You can download the preceding files from the Confluent Maven repository.

There are also some other JAR files required to be located into the Connect plugin directory:

avro
commons-compress
failureaccess
guava
minimal-json
re2j
slf4j-api
snakeyaml
swagger-annotations
jackson-databind
jackson-core
jackson-annotations
jackson-dataformat-csv
logredactor
logredactor-metrics

You can download the preceding files from the Maven repository.

The configuration is slightly different.

In your Debezium connector configuration, specify the following properties:

key.converter=io.confluent.connect.avro.AvroConverter
key.converter.schema.registry.url=http://localhost:8081
value.converter=io.confluent.connect.avro.AvroConverter
value.converter.schema.registry.url=http://localhost:8081

Deploy an instance of the Confluent Schema Registry:

docker run -it --rm --name schema-registry \
    --link kafka \
    -e SCHEMA_REGISTRY_KAFKASTORE_BOOTSTRAP_SERVERS=kafka:9092
    -e SCHEMA_REGISTRY_HOST_NAME=schema-registry \
    -e SCHEMA_REGISTRY_LISTENERS=http://schema-registry:8081 \
    -p 8181:8181 confluentinc/cp-schema-registry

Run a Kafka Connect image configured to use Avro:

docker run -it --rm --name connect \
    --link kafka:kafka \
    --link mysql:mysql \
    --link schema-registry:schema-registry \
    -e GROUP_ID=1 \
    -e CONFIG_STORAGE_TOPIC=my_connect_configs \
    -e OFFSET_STORAGE_TOPIC=my_connect_offsets \
    -e KEY_CONVERTER=io.confluent.connect.avro.AvroConverter \
    -e VALUE_CONVERTER=io.confluent.connect.avro.AvroConverter \
    -e CONNECT_KEY_CONVERTER_SCHEMA_REGISTRY_URL=http://schema-registry:8081 \
    -e CONNECT_VALUE_CONVERTER_SCHEMA_REGISTRY_URL=http://schema-registry:8081 \
    -p 8083:8083 quay.io/debezium/connect:3.1

Run a console consumer that reads new Avro messages from the db.myschema.mytable topic and decodes to JSON:

docker run -it --rm --name avro-consumer \
    --link kafka:kafka \
    --link mysql:mysql \
    --link schema-registry:schema-registry \
    quay.io/debezium/connect:3.1 \
    /kafka/bin/kafka-console-consumer.sh \
      --bootstrap-server kafka:9092 \
      --property print.key=true \
      --formatter io.confluent.kafka.formatter.AvroMessageFormatter \
      --property schema.registry.url=http://schema-registry:8081 \
      --topic db.myschema.mytable

Naming

As stated in the Avro documentation, names must adhere to the following rules:

Start with [A-Za-z_]
Subsequently contains only [A-Za-z0-9_] characters

Debezium uses the column’s name as the basis for the corresponding Avro field.
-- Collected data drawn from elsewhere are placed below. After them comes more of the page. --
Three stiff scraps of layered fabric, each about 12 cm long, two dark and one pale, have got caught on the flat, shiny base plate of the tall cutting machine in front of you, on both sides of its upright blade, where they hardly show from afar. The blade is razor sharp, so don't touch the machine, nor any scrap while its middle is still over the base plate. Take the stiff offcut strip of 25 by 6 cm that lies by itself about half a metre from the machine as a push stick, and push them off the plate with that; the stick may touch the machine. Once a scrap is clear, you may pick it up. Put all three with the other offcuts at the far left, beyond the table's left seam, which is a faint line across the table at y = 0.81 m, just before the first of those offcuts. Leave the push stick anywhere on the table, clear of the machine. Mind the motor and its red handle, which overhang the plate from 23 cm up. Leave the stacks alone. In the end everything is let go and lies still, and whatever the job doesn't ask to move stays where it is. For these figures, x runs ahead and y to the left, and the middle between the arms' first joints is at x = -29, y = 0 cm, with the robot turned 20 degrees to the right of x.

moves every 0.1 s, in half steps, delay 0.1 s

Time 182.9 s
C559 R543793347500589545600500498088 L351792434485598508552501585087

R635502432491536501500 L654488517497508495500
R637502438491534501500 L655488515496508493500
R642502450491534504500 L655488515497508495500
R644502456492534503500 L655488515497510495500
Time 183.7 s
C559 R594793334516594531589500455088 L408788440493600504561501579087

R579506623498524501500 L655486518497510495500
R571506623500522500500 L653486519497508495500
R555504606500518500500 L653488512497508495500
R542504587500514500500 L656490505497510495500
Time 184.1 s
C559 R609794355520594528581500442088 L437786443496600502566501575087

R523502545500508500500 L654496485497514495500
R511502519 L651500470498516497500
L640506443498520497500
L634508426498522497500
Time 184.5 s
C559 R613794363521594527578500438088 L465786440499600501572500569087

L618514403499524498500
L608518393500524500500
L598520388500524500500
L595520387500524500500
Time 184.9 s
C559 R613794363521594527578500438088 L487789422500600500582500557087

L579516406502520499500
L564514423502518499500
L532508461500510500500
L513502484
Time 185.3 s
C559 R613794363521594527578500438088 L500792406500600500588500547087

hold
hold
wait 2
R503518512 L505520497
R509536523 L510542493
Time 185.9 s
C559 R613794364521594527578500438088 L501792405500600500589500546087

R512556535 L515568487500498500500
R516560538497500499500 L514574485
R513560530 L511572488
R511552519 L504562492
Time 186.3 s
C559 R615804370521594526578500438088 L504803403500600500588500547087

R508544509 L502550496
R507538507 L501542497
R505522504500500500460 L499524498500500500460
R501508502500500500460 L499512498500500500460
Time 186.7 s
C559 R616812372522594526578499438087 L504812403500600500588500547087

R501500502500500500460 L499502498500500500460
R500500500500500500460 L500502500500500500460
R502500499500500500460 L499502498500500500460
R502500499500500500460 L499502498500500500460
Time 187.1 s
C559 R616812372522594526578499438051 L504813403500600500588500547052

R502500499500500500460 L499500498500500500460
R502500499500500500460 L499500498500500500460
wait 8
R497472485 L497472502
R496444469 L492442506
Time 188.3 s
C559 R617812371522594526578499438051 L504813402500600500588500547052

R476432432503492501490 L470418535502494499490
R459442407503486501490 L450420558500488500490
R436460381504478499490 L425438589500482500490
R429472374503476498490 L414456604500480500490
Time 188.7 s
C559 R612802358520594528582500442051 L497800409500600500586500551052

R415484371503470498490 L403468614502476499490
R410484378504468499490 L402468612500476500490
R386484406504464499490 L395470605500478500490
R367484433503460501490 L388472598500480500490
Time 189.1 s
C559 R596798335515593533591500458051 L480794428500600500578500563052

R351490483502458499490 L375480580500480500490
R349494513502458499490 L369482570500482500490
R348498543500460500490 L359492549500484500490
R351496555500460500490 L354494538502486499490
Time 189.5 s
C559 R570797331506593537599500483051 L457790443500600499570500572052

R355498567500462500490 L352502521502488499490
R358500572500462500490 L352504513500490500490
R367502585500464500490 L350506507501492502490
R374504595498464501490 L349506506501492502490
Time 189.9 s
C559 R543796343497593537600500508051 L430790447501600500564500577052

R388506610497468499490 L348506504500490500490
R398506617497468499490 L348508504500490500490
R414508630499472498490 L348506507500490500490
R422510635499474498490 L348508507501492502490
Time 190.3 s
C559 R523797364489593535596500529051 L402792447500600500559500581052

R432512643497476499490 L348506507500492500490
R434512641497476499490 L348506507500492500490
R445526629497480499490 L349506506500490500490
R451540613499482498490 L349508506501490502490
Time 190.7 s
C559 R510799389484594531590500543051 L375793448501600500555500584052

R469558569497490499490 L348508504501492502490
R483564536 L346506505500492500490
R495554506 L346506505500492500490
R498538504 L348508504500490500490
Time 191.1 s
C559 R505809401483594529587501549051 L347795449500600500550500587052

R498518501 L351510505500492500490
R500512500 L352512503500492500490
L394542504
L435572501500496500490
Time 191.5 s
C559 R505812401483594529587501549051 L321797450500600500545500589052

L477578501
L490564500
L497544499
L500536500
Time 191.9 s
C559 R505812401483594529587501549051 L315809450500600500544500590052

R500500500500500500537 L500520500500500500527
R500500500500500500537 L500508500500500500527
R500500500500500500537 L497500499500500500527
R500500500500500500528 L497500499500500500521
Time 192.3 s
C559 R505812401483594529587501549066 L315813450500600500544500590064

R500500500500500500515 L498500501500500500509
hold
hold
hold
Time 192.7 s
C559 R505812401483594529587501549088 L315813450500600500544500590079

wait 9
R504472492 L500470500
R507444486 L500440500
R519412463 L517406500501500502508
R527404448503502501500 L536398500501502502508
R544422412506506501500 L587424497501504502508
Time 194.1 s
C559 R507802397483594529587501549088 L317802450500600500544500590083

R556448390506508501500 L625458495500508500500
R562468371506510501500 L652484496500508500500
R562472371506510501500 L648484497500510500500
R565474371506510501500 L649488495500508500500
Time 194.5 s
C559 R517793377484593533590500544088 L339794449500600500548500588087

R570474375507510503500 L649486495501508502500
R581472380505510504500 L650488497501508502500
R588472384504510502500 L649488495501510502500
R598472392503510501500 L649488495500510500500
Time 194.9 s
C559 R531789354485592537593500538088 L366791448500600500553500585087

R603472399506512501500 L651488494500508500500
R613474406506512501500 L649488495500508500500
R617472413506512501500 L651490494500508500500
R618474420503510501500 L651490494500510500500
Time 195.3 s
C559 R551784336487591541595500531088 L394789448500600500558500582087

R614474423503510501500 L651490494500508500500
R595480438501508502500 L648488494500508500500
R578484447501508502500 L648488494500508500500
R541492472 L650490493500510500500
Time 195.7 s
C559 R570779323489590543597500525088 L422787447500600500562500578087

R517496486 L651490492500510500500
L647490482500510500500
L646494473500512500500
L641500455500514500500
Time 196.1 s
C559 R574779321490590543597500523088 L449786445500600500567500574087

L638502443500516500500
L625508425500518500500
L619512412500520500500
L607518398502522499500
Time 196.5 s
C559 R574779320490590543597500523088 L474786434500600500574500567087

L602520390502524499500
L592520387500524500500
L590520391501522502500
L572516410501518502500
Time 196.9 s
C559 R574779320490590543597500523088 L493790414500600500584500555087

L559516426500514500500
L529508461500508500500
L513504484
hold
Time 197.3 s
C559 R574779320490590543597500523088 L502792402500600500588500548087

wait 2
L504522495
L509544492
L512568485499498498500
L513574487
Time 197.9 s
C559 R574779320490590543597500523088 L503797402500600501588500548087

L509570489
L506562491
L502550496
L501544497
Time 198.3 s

This can lead to problems during serialization if the column name does not also adhere to the Avro naming rules. Each Debezium connector provides a configuration property, field.name.adjustment.mode that you can set to avro if you have columns that do not adhere to Avro rules for names. Setting field.name.adjustment.mode to avro allows serialization of non-conformant fields without having to actually modify your schema.

Getting More Information

This post from the Debezium blog describes the concepts of serializers, converters, and other components, and discusses the advantages of using Avro. Some Kafka Connect converter details have slightly changed since that post was written.

For a complete example of using Avro as the message format for Debezium change data events, see MySQL and the Avro message format.